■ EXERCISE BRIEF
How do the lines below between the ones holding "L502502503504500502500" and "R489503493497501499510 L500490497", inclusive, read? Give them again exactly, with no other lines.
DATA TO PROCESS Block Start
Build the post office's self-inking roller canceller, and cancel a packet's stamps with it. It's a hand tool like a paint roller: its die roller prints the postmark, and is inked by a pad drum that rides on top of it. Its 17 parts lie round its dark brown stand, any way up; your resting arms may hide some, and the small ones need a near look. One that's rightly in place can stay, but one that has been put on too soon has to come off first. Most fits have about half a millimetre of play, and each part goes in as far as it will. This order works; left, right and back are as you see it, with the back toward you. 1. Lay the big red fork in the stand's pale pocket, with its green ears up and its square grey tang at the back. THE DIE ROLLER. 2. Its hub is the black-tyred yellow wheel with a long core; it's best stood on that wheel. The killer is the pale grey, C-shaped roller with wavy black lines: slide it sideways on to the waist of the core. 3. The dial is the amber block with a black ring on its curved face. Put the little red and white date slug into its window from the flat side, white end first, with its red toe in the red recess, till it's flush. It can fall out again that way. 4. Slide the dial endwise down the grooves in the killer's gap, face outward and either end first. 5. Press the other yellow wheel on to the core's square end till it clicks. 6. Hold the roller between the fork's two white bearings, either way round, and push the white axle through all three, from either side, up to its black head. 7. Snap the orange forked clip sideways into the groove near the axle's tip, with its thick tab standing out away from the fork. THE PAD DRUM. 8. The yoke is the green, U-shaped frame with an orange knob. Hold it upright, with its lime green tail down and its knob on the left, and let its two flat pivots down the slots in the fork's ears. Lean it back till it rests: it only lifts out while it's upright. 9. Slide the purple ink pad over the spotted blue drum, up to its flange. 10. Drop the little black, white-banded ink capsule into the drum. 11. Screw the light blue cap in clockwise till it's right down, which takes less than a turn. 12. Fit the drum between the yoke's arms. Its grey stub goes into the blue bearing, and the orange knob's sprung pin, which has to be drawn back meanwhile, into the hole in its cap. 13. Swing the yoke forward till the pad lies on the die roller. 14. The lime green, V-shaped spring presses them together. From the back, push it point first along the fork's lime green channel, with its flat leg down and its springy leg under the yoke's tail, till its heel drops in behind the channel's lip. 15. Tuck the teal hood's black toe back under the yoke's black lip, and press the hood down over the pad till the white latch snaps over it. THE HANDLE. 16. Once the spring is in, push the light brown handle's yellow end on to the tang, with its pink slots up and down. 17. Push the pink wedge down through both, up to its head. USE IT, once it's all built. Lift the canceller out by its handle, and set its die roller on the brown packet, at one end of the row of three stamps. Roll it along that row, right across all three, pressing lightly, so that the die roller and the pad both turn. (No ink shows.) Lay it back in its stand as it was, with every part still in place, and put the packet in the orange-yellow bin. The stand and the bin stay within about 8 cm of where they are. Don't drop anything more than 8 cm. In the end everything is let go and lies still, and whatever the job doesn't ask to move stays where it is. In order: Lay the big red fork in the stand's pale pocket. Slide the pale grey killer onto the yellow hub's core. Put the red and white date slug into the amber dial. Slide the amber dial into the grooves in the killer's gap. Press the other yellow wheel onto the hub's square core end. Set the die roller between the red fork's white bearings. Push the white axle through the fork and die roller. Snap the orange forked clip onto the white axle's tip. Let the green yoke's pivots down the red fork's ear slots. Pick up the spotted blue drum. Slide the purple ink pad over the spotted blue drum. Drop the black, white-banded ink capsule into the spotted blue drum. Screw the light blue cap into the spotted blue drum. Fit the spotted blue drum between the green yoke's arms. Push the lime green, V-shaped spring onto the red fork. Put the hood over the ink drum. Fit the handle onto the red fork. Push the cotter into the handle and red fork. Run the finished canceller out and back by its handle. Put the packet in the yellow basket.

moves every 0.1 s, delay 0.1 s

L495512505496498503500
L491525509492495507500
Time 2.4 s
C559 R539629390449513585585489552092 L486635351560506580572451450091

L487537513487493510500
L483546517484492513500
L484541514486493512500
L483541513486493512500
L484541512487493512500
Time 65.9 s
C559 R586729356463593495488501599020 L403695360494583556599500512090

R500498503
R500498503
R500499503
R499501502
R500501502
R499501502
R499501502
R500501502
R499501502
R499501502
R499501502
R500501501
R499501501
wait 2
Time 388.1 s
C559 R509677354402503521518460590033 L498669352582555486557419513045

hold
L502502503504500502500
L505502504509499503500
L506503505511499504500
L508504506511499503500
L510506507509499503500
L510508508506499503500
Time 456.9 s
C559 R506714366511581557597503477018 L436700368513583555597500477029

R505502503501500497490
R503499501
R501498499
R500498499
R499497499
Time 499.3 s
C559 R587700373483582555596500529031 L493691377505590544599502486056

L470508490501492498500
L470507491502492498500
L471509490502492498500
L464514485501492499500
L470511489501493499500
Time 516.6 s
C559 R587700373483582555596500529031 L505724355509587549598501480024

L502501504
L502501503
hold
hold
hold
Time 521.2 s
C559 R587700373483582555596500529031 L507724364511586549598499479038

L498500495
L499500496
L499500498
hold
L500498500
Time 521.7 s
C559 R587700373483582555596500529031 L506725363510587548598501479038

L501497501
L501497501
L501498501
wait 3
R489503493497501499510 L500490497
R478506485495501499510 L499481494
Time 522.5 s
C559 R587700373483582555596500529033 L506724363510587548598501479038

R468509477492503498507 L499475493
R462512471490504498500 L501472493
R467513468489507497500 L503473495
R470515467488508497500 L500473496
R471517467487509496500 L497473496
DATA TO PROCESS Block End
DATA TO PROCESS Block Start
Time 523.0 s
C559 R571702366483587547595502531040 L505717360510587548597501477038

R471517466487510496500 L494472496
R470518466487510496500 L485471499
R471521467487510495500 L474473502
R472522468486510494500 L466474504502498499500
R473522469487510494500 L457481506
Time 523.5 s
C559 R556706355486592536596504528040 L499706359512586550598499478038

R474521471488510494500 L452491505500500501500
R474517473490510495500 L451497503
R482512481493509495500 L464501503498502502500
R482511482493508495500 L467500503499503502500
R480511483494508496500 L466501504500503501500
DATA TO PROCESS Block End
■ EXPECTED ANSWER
L502502503504500502500
L505502504509499503500
L506503505511499504500
L508504506511499503500
L510506507509499503500
L510508508506499503500
Time 456.9 s
C559 R506714366511581557597503477018 L436700368513583555597500477029

R505502503501500497490
R503499501
R501498499
R500498499
R499497499
Time 499.3 s
C559 R587700373483582555596500529031 L493691377505590544599502486056

L470508490501492498500
L470507491502492498500
L471509490502492498500
L464514485501492499500
L470511489501493499500
Time 516.6 s
C559 R587700373483582555596500529031 L505724355509587549598501480024

L502501504
L502501503
hold
hold
hold
Time 521.2 s
C559 R587700373483582555596500529031 L507724364511586549598499479038

L498500495
L499500496
L499500498
hold
L500498500
Time 521.7 s
C559 R587700373483582555596500529031 L506725363510587548598501479038

L501497501
L501497501
L501498501
wait 3
R489503493497501499510 L500490497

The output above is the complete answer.